Happiness and joy are not the same thing, you know that, you’ve
heard that a million times, but I’m going to make the case that thankfulness and
joy just might be. For Christmas this
year, one of my best friends made me a gratitude journal and encouraged me to
really focus on all I’m thankful for in 2015. It’s been amazing y’all! Actively practicing a language of thanksgiving
is transformative. At the very least, thanksgiving is the soil in which joy
grows.
That being said, I’m going to be really honest here. It’s
pretty easy for me to give thanks for the small things. Like when the weather’s beautiful, or after
something great happens at work, or when I get to spend time with the people I
love—I’m pretty quick to offer up a prayer of thanksgiving for those types of things. But Valentine ’s
Day was this past weekend and I discovered that giving thanks for the season of
life I’m in at the moment, when I’m not particularly thrilled to be here (to put it lightly), was not something I was willing
or able to do.
When we’re disappointed, when we’ve been hurt or left out or
let down, we often are NOT feeling thankful for our present/current
circumstances. When we’re hurting and in pain it’s hard to be thankful, even though we are called to give thanks in all
circumstances.
It seems unfair that God should ask us to be thankful when
our hearts are breaking. Forcing a smile when all you want to do is cry feels hypocritical and wrong. But this “fake it till you make it”

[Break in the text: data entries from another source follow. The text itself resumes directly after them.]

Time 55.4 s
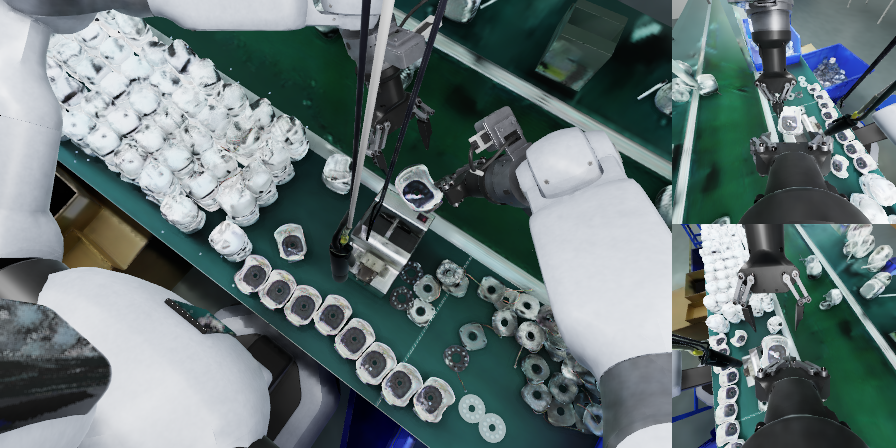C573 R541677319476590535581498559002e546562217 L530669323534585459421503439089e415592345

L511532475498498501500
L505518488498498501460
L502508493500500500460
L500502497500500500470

mentality isn’t what God’s about. Read the Psalms, read Lamentations, or
any of the prophets for that matter. God invites us to tell him it like it is,
with all the ugly, raw, bitter, emotion we can muster. We’ve bought into this
lie that as believers, we aren’t supposed to feel anything other than “happy”.

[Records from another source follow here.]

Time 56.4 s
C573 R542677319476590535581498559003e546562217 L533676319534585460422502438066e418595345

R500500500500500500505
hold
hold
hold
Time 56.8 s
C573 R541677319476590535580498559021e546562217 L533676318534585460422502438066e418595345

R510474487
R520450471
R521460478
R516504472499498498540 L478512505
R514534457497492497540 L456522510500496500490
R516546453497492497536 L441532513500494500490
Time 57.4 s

Consequently, we exert an insane amount of time and energy manufacturing a superficial
façade out of shallow “happiness” to hide our pain, when in reality, life in
Christ wakes us up to feel things more deeply than ever before. The world hardens
and numbs our hearts so that it takes more and more to move us toward compassion
or anger. Dulled and unfeeling, our
hearts are no longer filled with compassion and fail to spur us into action to
ease the suffering of our neighbors.
I can’t even begin to fathom the tenderness of the heart of
God. God, 100% holy, righteous, and good, is moved by even the smallest plea
from the weakest believer. As we grow
closer to the heart of God, we too begin to feel more, not less.
So when life sucks, when we feel the bitter burn of
rejection, when our eyes and hearts are opened to see the suffering in our
world, and it hurts so much you can hardly bear it, it’s a sign that we are in fact coming to
life. That the work God began in us is continuing to mold and shape us. And that’s what we can give thanks for. As we give thanks for these things, for who God IS for all he’s done and all he
promises to do, slowly but surely we find our hearts moved to a place where we
are able to thank him for our present too.